「あきちゃん……これは一体……」
まるで時が止まったかのように、追いかけてきていたはずの死者は動かない。
「この祠は、壊された。それが一体なんの役目を持っていたのか、わからないよね」
「わかんない……わかんないよそんなの」
「教えてあげる。ほら、おいで」
そう言うと、あきちゃんは手を広げる。
私は吸い寄せられるようにあきちゃんの方へと歩いていく。
「良い子……私のために、壊してくれたんだよね」
「うん……あきちゃんと、ずっと一緒に居たかったから」
それを聞いたあきちゃんは、嬉しそうに目を細める。
「ならよかった……これからは、ずっと一緒だからね」
彼女は優しく私を抱擁する。
私の全てを包み込む。
臆病で弱い心や、すぐに疲れる貧弱な身体、まともに動かせない頭にすぐに痛む胃。無駄に空気を吸い込んで苦しくなる肺に、人前に立てない心臓、私の嫌なところ全部、全部全部包み込む。
「あきちゃん……あきちゃん……」
何度も彼女を求めるように名前を呼び、抱きしめ返す。
こんなカンペキな彼女が、私であるなんて信じられなかった。
「あきちゃんは……私なの?」
「違うよ? あたしは明穂。篠宮 明穂。しーちゃんはしーちゃん、あたしはあたし。でしょ?」
それは今私が求めている答えそのものだった。
だからこそ、彼女は私に真に都合の良いカタチで現れたものなのだと逆に納得させられた。

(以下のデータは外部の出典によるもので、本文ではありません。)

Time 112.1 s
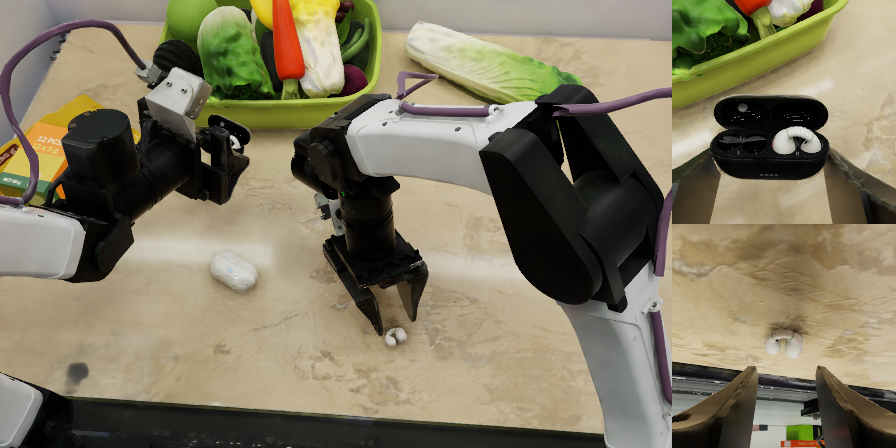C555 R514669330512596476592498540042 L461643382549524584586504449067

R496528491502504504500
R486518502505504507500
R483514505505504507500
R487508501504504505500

「今、私たちはどうなってるの? 他のみんなは、どうなってるの?」
「見た通り。ぜ〜んぶ止まっちゃった。町の人は、この祠はあっちの世界とこっちの世界を繋ぐ道標だって、そう言ってたでしょ?」
「う、うん……」
「あれは勘違い。本当はそうじゃない」
「だったら……どうしてこんな風に死んだ人たちがこの町に……?」
「この祠があるからこの町に死者が来るんじゃない。いつだってどこだって、年中絶えず死者はそこらにいて、自由気ままに過ごしてる。でもこの祠は、死者の魂たちを閉じ込めていた。お盆の期間の間だけしかこの町では死者は動けない。その代わり、実体を伴って動くことができていた。だからその期間に死んじゃった人がいると、それと同類になっちゃうの」
「それが、あってはならない……」
「しーちゃんは、昔お盆にこの町で死んじゃった。だから死んだまま実体を持っていて、祠に封じられる前に町を出ちゃったから死ねなかった」
「あきちゃんは……その時に……」
「……だから言ったでしょ? あたしはあたしだよ」
見え透いた嘘だ。
でも彼女は、それだけは譲ろうとしなかった。
あきちゃんを、一人の人間として見たい私の意志を尊重するみたいに。
「でも、なんで止まっちゃったの? 祠は魂を封じてたものだったなら、みんな解放されて肉体を失うんじゃ……」
「そう。肉体を失って、そうしてみんな魂になる」
「え……?」
ようやく気がついた。
あきちゃんは、初めからそのつもりだったのだ。
「だ……騙したの?」
「違うよ。あたしたちはずっと一緒。止まった世界でふたりきり。例えるのなら、もう列車が出たあとの駅のホームみたいな。世界は既に、あたしたちより向こうに行っちゃった。数秒後には、きっともう周りのみんなも、あたしも、しーちゃんも……みんなみんな消えてしまっているけれど、ここは、ここだけは、消えることはない。祠を壊した瞬間に生まれた歪みにあたしが作り出した、誰にも冒せない、あたしとしーちゃんだけの世界なんだよ」
肉体を失って魂だけになることは、全部の死者が望んでいることではなかったのかもしれない。
この町の人たちは、そんな風にして帰ってきた死者たちから何かしらの恩恵を授かっていたに違いないのだ。
その全ての因習を、私たちの都合で打ち壊した。
ただ、ふたりでこの世界に閉じこもるために。
「……すごい、すごいよあきちゃん!」
私はあきちゃんを再び抱きしめた。
「この世界なら、誰にも邪魔されない……バカにされない……笑われない……後ろ指を刺されない……! あきちゃんとだけ、大好きなあきちゃんとだけ居られる!」
「あ、いきなし言うのズルい。ね、しーちゃん。あたしも大好き」
そういってあきちゃんははにかむ。
「ずっとこの町で暮らそう? 時間が止まっていても、夜は来なくても、あたしたちなら、いつまでも一緒にいられるよね?」
あきちゃんは私を否定しない。私を受け入れてくれる。
なら、それだけでいい。
私を否定するものなんて、いらない。
この世界に、あってはならない。
「……うんっ!」
私は子どもの頃に戻ったかのような清々しい気持ちで、あきちゃんの誘いを受け入れた。